Board authorizes district to study state plan
Hamilton School Board members authorized the superintendent to sign a memorandum of understanding that could lead to the district’s participation in Wisconsin’s application for Race to the Top federal funds.
Wisconsin Governor Jim Doyle and State Superintendent Tony Evers wrote to school districts in December asking them to sign the document by Jan. 13 so that the state’s request to the U.S. Department of Education could be funded. Federal guidelines require that only school districts that agree to implementation of the state plan will be eligible for funding if it is approved.
The difficulty for school officials is that they have not seen the state’s application and are not certain whether the additional federal funding will cover the costs of added responsibilities outlined in the memorandum.
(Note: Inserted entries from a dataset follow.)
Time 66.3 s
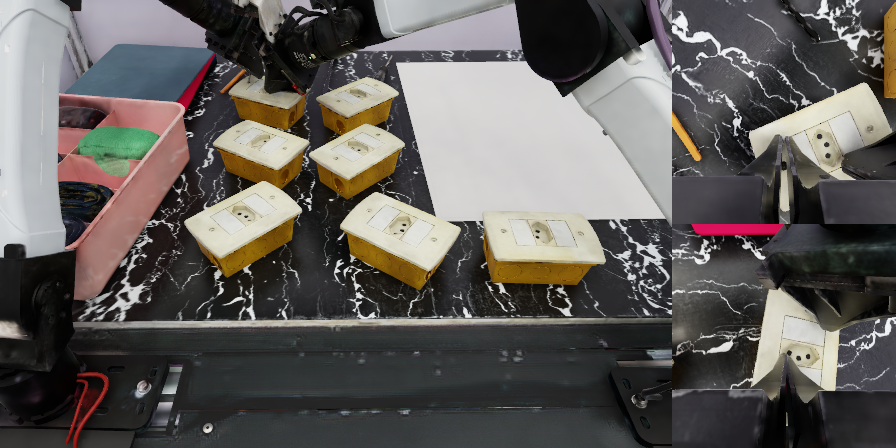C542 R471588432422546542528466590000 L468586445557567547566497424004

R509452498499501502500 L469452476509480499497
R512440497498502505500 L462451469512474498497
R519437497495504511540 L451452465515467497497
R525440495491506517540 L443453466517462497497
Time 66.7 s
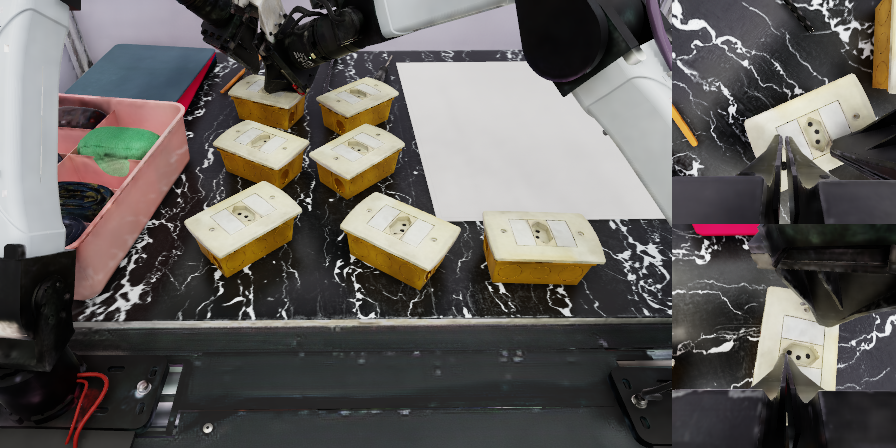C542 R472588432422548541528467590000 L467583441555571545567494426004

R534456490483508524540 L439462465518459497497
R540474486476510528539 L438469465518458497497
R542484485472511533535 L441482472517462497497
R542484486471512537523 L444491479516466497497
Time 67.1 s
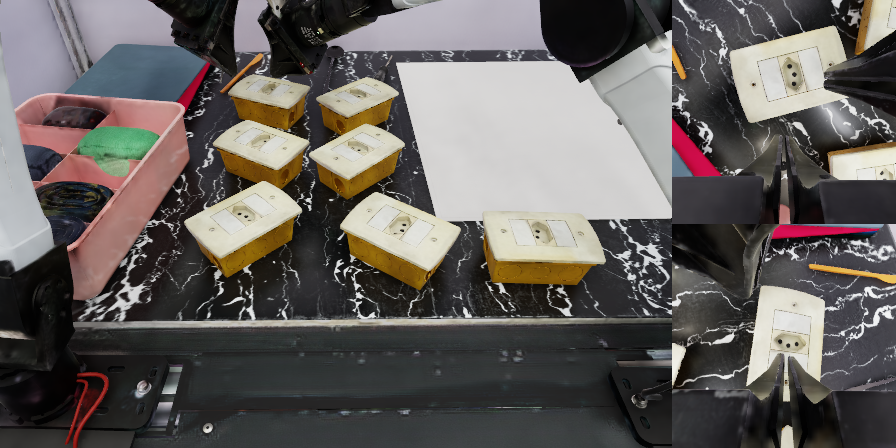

For this reason, if the state plan is approved for federal funding, local school districts will have 90 days to reconsider participation. If a school district withdraws from the agreement, it will forego its local award and participation in the Race to the Top program without penalty.
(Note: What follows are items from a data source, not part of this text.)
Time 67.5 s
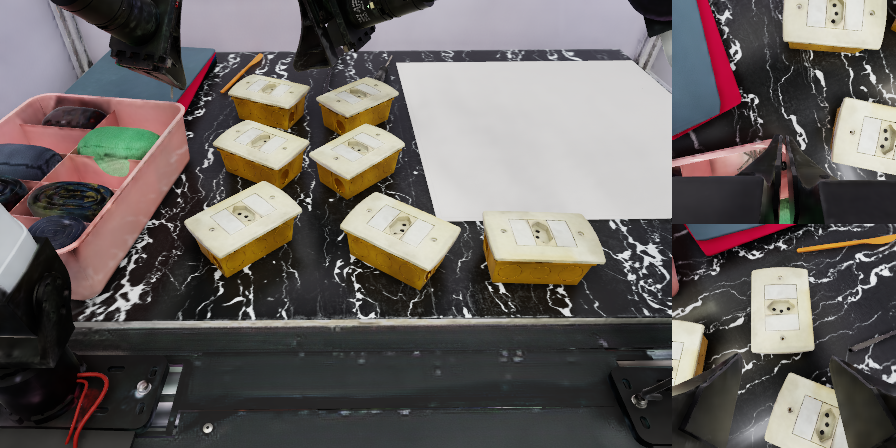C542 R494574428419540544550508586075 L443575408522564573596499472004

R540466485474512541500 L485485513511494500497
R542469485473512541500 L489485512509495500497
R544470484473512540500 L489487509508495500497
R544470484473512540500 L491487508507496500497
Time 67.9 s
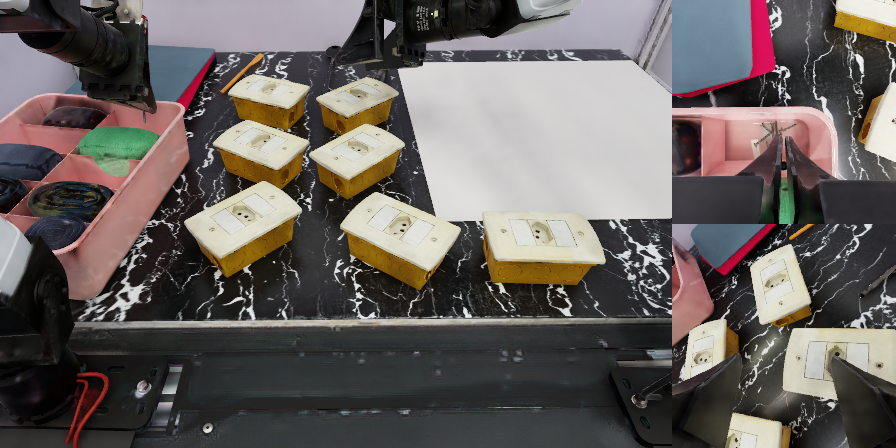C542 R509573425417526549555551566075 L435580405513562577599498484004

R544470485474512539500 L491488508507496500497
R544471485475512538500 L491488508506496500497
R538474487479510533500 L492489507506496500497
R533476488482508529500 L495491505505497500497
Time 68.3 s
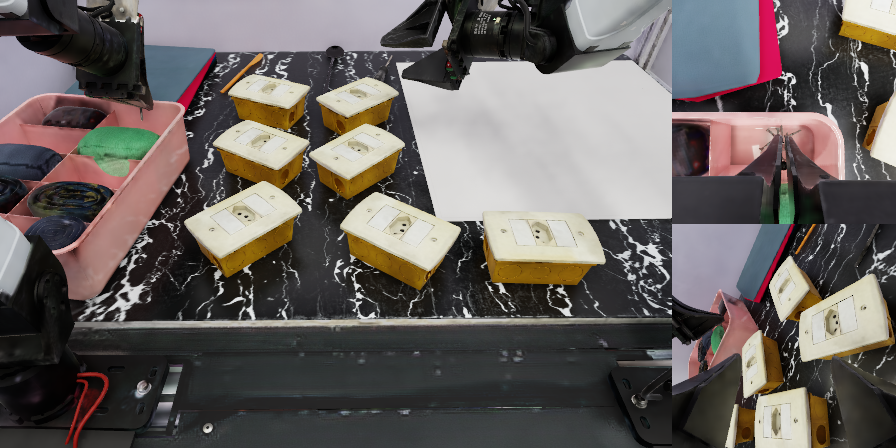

A draft of the state application was expected to be posted to the Wisconsin Department of Public Instruction Web site in late December, but it has been delayed.
Gerald Schmitz was the only School Board member who voted against authorization.
“I am troubled by this,” said Schmitz. “We are being asked to sign something that we do not have before us in writing.”
Schmitz also questioned the distribution of funds to individual school districts.
Apportionment to schools would be based on the federal Title I formula designed to support communities that have greater levels of poverty. If the state is awarded $250 million in federal funding, for example, Milwaukee Public Schools would receive more than $52 million, Racine nearly $4.5 million and Madison $4.3 million, according to the letter from Doyle and Evers.
Hamilton, a K-12 district that serves more than 4,500 students in seven schools, is expected to receive $81,460 while small K-8 schools, such as Fox Point with some 750 students and Merton at about 950 students, would each receive more than $66,000.
School Board member Deborah Briggs and James Long said they would vote in favor of authorization because the district could opt out of the plan later.
“I am comfortable with this motion because it will allow Dr. Cooke to study the implications,” Long said.
In signing the agreement, school districts indicate that they will implement the state’s plan which includes initiatives regarding:
• standards and assessment,
• data systems,
• effective teachers and principals,
• turning around struggling schools, and
• science technology, engineering and mathematics opportunities.
Woodside presents site plan
Woodside Principal James Edmond, Jr., and Associate Principal Tara Villalobos updated the School Board on their school’s site plan progress. Two tactics indicate that students will:
• experience social and emotional growth leading to academic success through the strong and nurturing relationship established among all students, staff and families; and
• demonstrate confidence and academic success when they engage in classroom instruction based on best practice; students who continue to struggle will achieve success through differentiated instruction and intervention to meet their individual needs in mathematics and literacy.
Edmond and Villalobos presented detailed information about student achievement and new programs that support Woodside students, such as the Green and Health School initiative, Amazing American posters and contest, Shout Out recognition, Responsive Classroom Morning Meetings and school bus seating and positive behavior system.
School Board members were impressed and expressed appreciation to Woodside staff members for their accomplishments.
“You are setting the bar at a different place,” said Lynn Kristensen. “You should be very proud of what you are doing.”
Future steps include revisiting the school’s vision, reviewing the classroom placement system, ensuring curricular and instructional consistency across grade levels, implementing the Positive Behavioral Interventions and Supports program, continuing to develop existing initiatives to increase school-community participation and aligning activities to support the district strategic plan.
Three to run for School Board
In the Superintendent’s Report, Kathleen Cooke, Ph.D., reported that the two incumbents whose positions are up for re-election this spring have filed papers to run for the School Board for another term. Gabe Kolesari, whose position is designated from the Village of Sussex, and Gerald Schmitz, who serves an at-large position, filed papers to run again.
Schmitz will be challenged by Ron Fricke for the at-large seat. A primary election will not be necessary. The general election will be April 6, and successful candidates will take office April 26.